Dr.AbeNikIanEdL said:
No, he said that the terms are
used synonymously [by many sources]. As
@vanhees71 pointed out, this is probably not a good idea in the first place. Obviously, in the special cases where particles with identical properties can approximately be distinguished one has to be particularly careful with one’s nomenclatur.
I have always given the definition: Two particles are called indistinguishable or identical if they have the same INTRINSIC properties. Intrinsic are all properties that are defined for a particle at rest, i.e., with vanishing momentum. So you have spin and various charge-like (electric charge, color, flavor) quantum numbers.
Of course you can always dinstinguish such particles by their momentum or position and their polarization/spin-##z## component.
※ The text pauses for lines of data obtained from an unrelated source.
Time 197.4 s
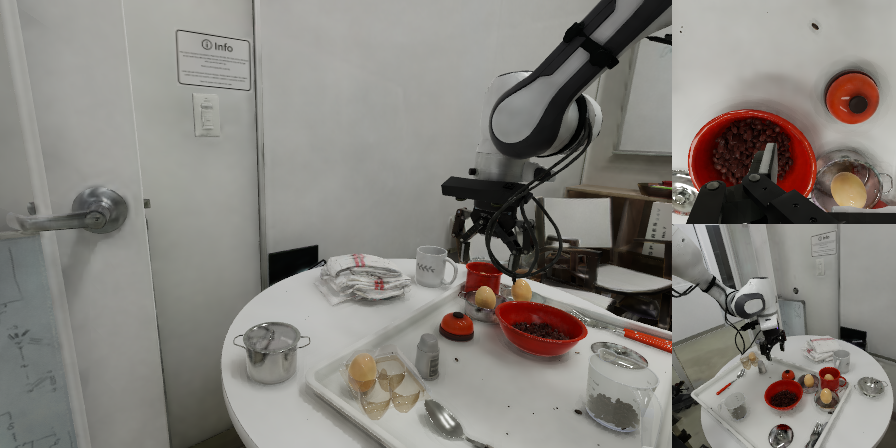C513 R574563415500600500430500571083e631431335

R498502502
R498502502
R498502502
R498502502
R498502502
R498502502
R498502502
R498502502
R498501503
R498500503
For fermions the ##N##-particle Hilbert space is spanned by the totally antisymmetrized product states ("Slater determinants").
In the above mentioned example of two electron, each trapped at different locations, you have a wave function like
$$\Psi(t,\vec{x}_1,\sigma_1;\vec{x}_2,\sigma_2)=\frac{1}{\sqrt{2}} [\psi_1(t,\vec{x}_1,\sigma_1) \psi_2(t,\vec{x}_2,\sigma_2) - \psi_2(t,\vec{x}_1,\sigma_1) \psi_1(t,\vec{x}_2,\sigma_2)].$$
If the single-particle wave functions have negligible spatial overlap you can distinguish the electrons by their position.